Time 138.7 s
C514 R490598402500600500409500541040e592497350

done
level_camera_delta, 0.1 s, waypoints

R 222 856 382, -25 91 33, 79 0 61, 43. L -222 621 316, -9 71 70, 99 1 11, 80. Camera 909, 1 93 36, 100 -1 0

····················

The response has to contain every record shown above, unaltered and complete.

Time 138.7 s
C514 R490598402500600500409500541040e592497350

done
level_camera_delta, 0.1 s, waypoints

R 222 856 382, -25 91 33, 79 0 61, 43. L -222 621 316, -9 71 70, 99 1 11, 80. Camera 909, 1 93 36, 100 -1 0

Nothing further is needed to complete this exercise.